Ma Yuan, Zou Hai, Zhu Xing-Xing, Pang Jie, Xu Qiang, Jin Qin-Yang, Ding Ya-Hui, Zhou Bing, Huang Dong-Sheng
Department of Cardiology, Zhejiang Provincial People's Hospital, Hangzhou, China.
People's Hospital of Hangzhou Medical College, Hangzhou, China.
Oncotarget. 2017 Apr 19;8(32):53780-53790. doi: 10.18632/oncotarget.17255. eCollection 2017 Aug 8.
Transforming growth factor β (TGF-β) is a multifunctional cytokine that is synthesized by many types of cells and regulates the cell cycle. Increasing evidence has led to TGF-β receiving increased and deserved attention in recent years because it may play a potentially novel and critical role in the development and progression of myocardial fibrosis and the subsequent progress of ventricular remodeling (VR). Numerous studies have highlighted a crucial role of TGF-β in VR and suggest potential therapeutic targets of the TGF-β signaling pathways for VR. Changes in TGF-β activity may elicit anti-VR activity and may serve as a novel therapeutic target for VR therapy. This review we discusses the smad-dependent signaling pathway, such as TGF-β/Smads, TGF-β/Sirtuins, TGF-β/BMP, TGF-β/miRNAs, TGF-β/MAPK, and Smad-independent signaling pathway of TGF-β, such as TGF-β/PI3K/Akt, TGF-β/Rho/ROCK,TGF-β/Wnt/β-catenin in the cardiac fibrosis and subsequent progression of VR. Furthermore, agonists and antagonists of TGF-β as potential therapeutic targets in VR are also described.
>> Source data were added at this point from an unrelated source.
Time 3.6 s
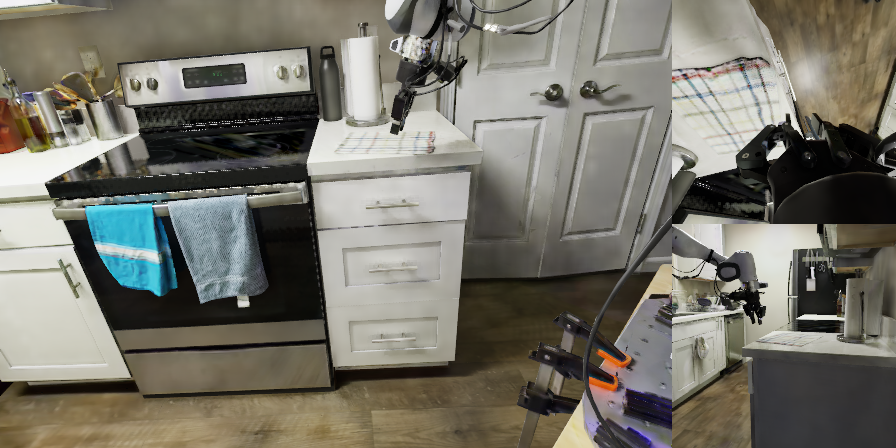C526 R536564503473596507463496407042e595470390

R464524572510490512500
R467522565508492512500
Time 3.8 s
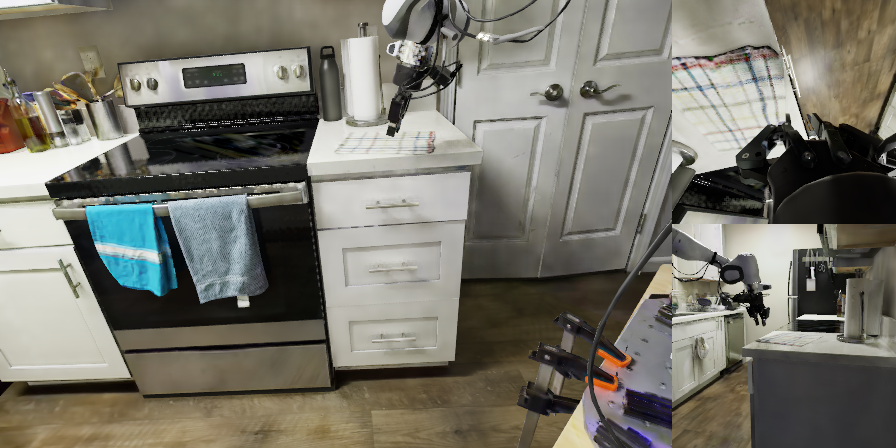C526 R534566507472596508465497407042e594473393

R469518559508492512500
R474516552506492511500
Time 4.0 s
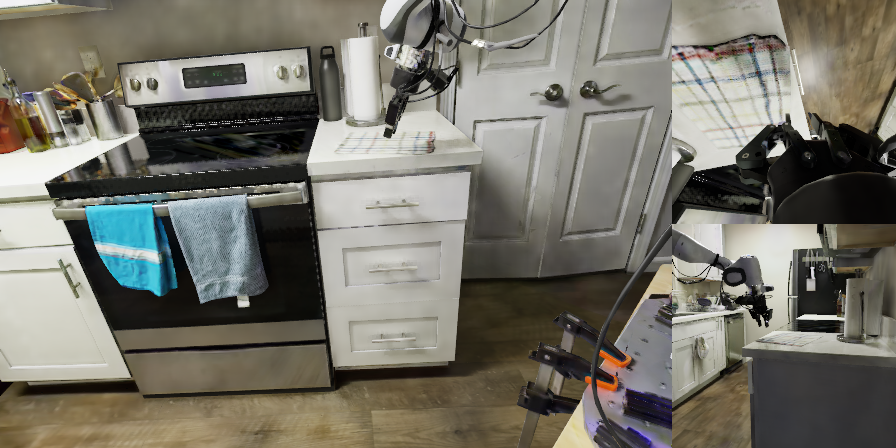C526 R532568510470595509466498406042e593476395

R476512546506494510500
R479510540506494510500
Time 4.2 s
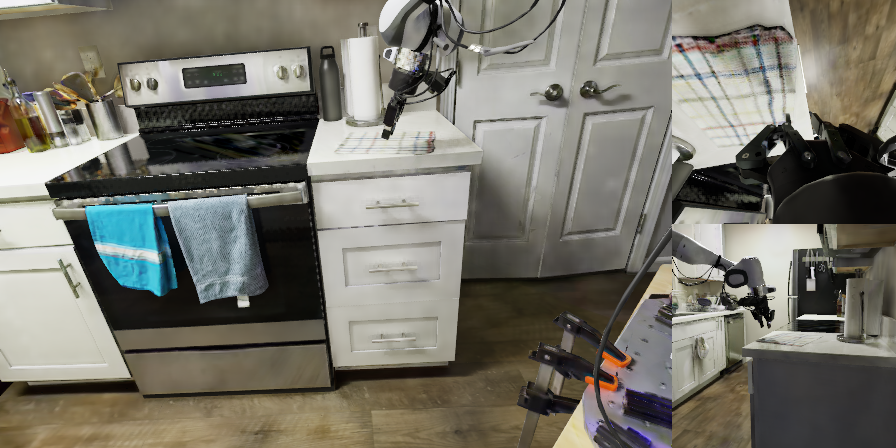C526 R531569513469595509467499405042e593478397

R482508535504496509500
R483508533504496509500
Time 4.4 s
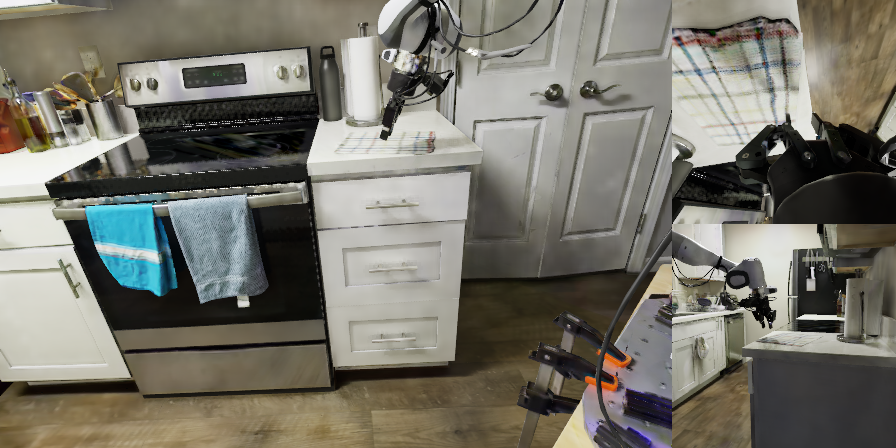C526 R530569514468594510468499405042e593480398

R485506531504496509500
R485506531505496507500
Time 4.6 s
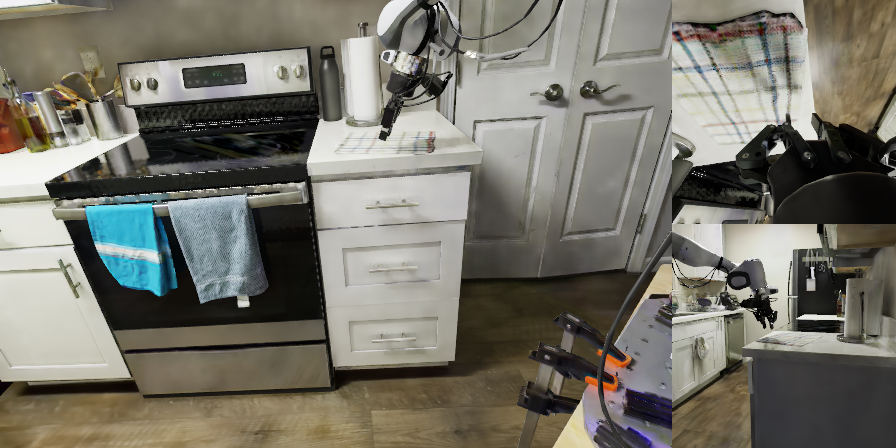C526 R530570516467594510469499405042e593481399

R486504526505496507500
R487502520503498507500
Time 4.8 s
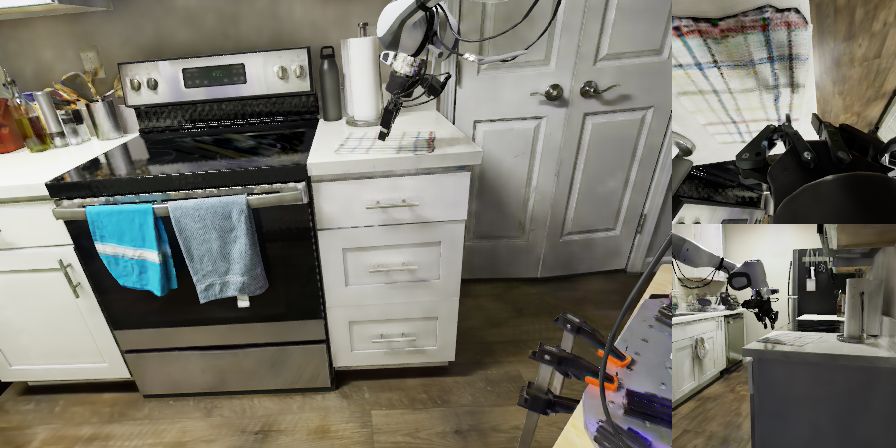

转化生长因子β(TGF-β)是一种多功能细胞因子,由多种类型的细胞合成并调节细胞周期。近年来,越来越多的证据表明TGF-β受到了越来越多且应有的关注,因为它可能在心肌纤维化的发生发展以及随后的心室重构(VR)进程中发挥潜在的新的关键作用。大量研究强调了TGF-β在VR中的关键作用,并提示了TGF-β信号通路作为VR潜在治疗靶点。TGF-β活性的改变可能引发抗VR活性,并可能成为VR治疗的新靶点。在本综述中,我们讨论了TGF-β的Smad依赖信号通路,如TGF-β/Smads、TGF-β/Sirtuins、TGF-β/BMP、TGF-β/miRNAs、TGF-β/MAPK,以及TGF-β的Smad非依赖信号通路,如TGF-β/PI3K/Akt、TGF-β/Rho/ROCK、TGF-β/Wnt/β-catenin在心脏纤维化及随后VR进程中的作用。此外,还描述了TGF-β激动剂和拮抗剂作为VR潜在治疗靶点。